Dovra' inoltre essere previsto e pianificato un idoneo piano di                 
monitoraggio di tali tubazioni e prevedere un opportuno piano di                
intervento nel caso di rotture e/o malfunzionamenti;                            
c) in relazione all'utilizzo di pompe con doppia valenza (come pompe            
di drenaggio acque meteoriche in fase di costruzione e poi, una volta           
messa in attivita' la discarica, come pompe per il percolato), dovra'           
essere garantita la corretta gestione del passaggio da una funzione             
all'altra, onde evitare problematiche sulla gestione dei reflui;                
d) in fase di realizzazione dell'opera, dovranno essere adottati                
tutti i provvedimenti atti a contenere gli effetti ambientali                   
prodotti dall'attivita' di cantiere (ad esempio, le emissioni diffuse           
e puntuali di polveri, derivanti dalla movimentazione dei materiali             
da costruzione e dalla movimentazione dei mezzi, possono essere                 
contenute attraverso l'umidifcazione dei depositi di materiali                  
temporanei, la bagnatura dei piazzali, la bagnatura e copertura con             
teloni del materiale trasportato nonche' la pulizia dei camion, che,            
per scaricare il materiale, entrano nell'area di discarica);                    
2) di determinare le spese per l'istruttoria relativa alla procedura            
predetta a carico del proponente in Euro 1.422,44 ai sensi dell'art.            

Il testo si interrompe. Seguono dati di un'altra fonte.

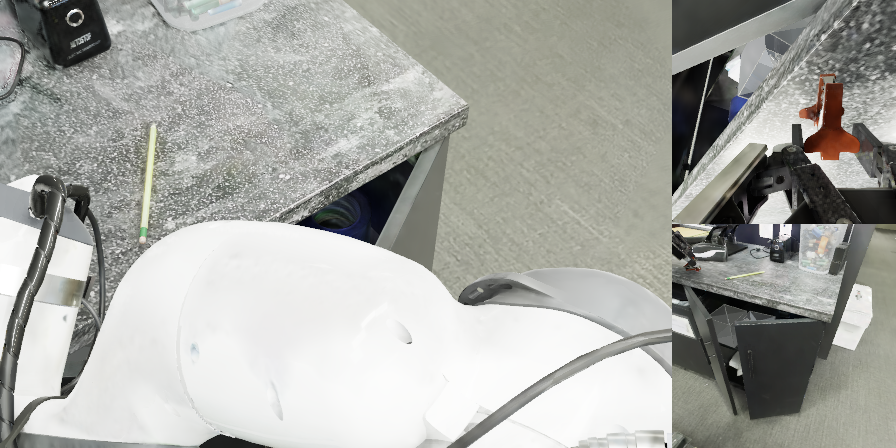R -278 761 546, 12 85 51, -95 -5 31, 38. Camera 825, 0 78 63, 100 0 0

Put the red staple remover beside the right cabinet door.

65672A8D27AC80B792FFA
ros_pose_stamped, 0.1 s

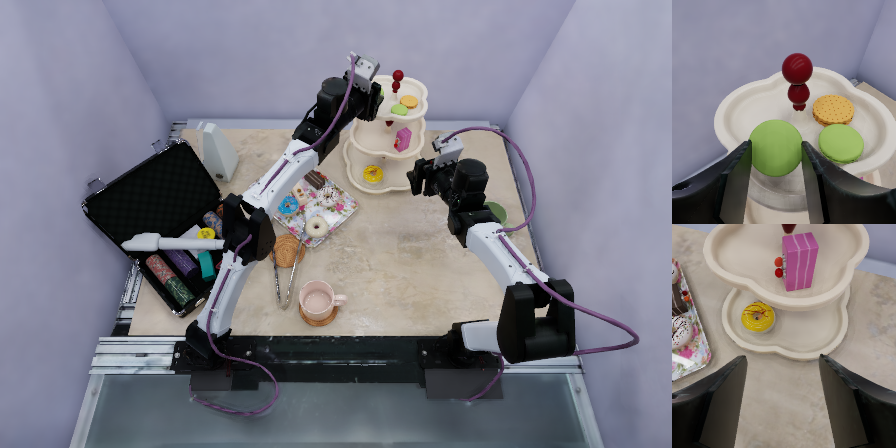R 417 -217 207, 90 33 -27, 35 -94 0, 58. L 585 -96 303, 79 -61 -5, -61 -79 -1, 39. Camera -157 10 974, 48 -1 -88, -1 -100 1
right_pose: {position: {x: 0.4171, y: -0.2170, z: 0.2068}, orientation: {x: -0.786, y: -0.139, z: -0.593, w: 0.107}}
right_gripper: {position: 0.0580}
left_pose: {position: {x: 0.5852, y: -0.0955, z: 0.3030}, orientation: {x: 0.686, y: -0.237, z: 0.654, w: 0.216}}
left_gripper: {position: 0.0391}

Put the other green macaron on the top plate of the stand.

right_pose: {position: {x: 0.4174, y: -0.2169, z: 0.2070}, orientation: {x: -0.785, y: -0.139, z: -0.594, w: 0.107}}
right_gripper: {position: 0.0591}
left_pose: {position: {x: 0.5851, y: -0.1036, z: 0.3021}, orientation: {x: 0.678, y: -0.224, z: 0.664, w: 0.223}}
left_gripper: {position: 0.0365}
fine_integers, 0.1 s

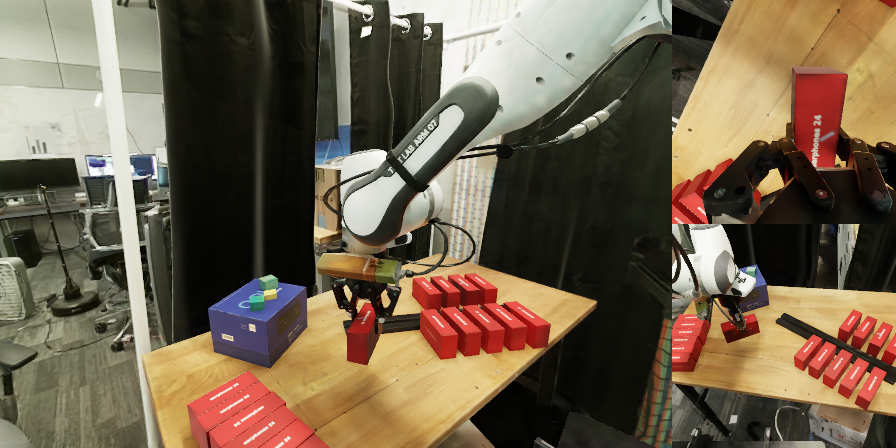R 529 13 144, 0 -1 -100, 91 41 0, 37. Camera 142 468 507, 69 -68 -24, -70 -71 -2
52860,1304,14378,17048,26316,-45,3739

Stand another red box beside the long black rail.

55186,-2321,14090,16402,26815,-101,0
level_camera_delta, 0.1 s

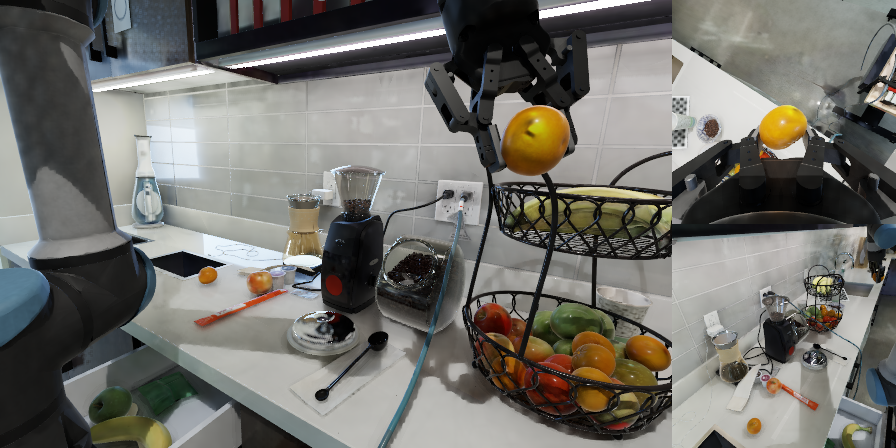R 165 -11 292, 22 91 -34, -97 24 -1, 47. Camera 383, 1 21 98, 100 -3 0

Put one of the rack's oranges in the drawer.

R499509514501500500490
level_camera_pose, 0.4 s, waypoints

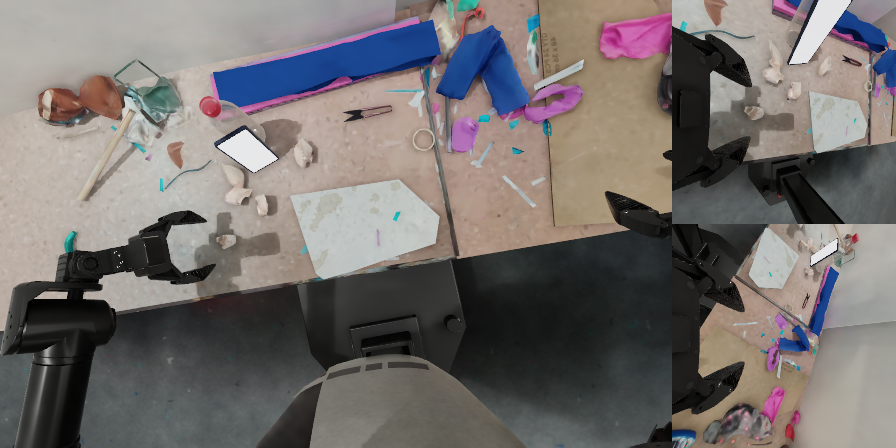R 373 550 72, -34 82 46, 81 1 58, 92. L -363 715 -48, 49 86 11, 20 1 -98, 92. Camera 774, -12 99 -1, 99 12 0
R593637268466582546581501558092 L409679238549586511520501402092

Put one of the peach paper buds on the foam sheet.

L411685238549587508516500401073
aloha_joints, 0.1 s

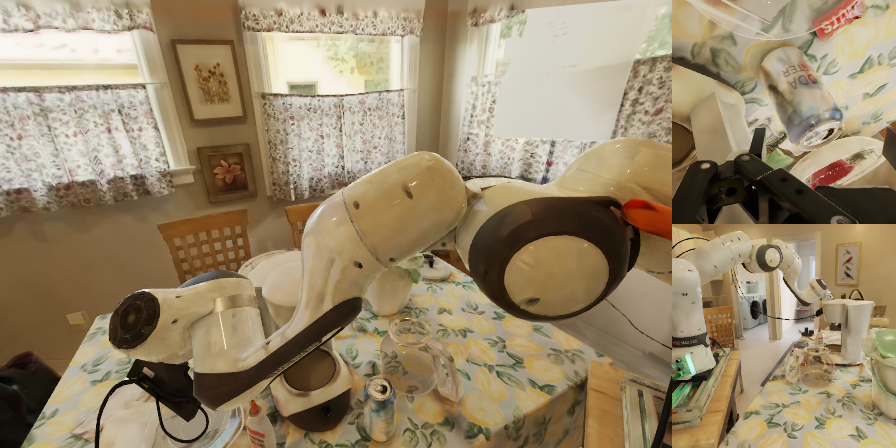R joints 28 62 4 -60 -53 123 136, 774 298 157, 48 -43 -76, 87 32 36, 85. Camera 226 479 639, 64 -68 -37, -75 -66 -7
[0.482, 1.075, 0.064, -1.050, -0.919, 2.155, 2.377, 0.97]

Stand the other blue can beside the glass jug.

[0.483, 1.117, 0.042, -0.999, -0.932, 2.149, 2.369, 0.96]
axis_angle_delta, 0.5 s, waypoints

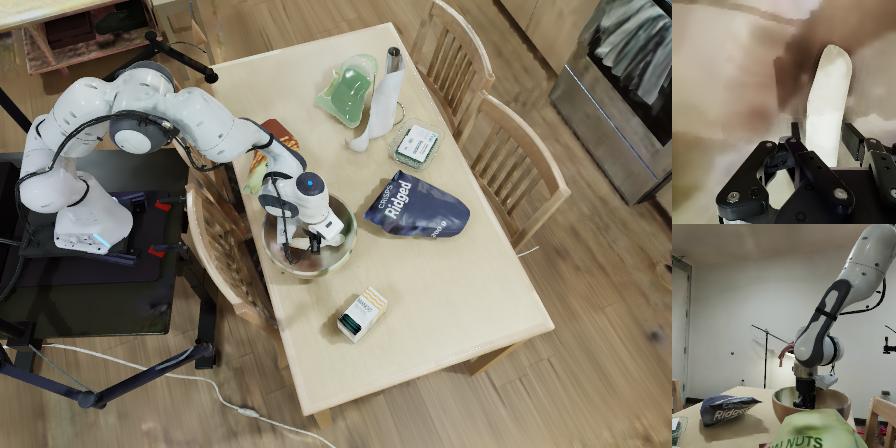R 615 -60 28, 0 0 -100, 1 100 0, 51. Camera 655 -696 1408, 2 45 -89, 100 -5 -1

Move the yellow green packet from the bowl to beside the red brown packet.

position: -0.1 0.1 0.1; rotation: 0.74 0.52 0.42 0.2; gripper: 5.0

28 della L.R. 18 maggio 1999, n. 9 e successive modificazioni e della           
deliberazione della Giunta regionale 15 luglio 2002, n. 238.                    
Il proponente e' inoltre tenuto a rispettare le prescrizioni che                
saranno impartite dalla competente Regione Emilia-Romagna in sede di            
valutazione d'incidenza.                                                        
Si ricorda altresi' che la ditta dovra' comunque presentare il                  
progetto definitivo al fine di ottenere tutte le autorizzazioni                 
ambientali, in particolare l'autorizzazione alla costruzione e                  
all'esercizio dell'impianto di gestione rifiuti e il permesso di                
costruire.                                                                      
Inoltre, alla luce delle prescrizioni sopra impartite, dovra' essere            
richiesta la modifica dell'attuale autorizzazione allo scarico delle            
acque meteoriche di dilavamento/acque di prima pioggia nonche' la               
modifica dell'autorizzazione in essere dell'impianto                            
chimico/fisico/biologico di HERA Ravenna.                                       
Infine, il comparto si trova in area soggetta a vincolo paesaggistico           
di cui al DLgs 42/04 per cui, rispetto all'autorizzazione attualmente           
in essere rilasciata a suo tempo dalla Soprintendenza per i Beni                
architettonici e per il Paesaggio di Ravenna, in sede di procedura              
per il progetto definitivo, dovra' essere valutata la necessita' di             
una nuova procedura relativa all'ampliamento della discarica.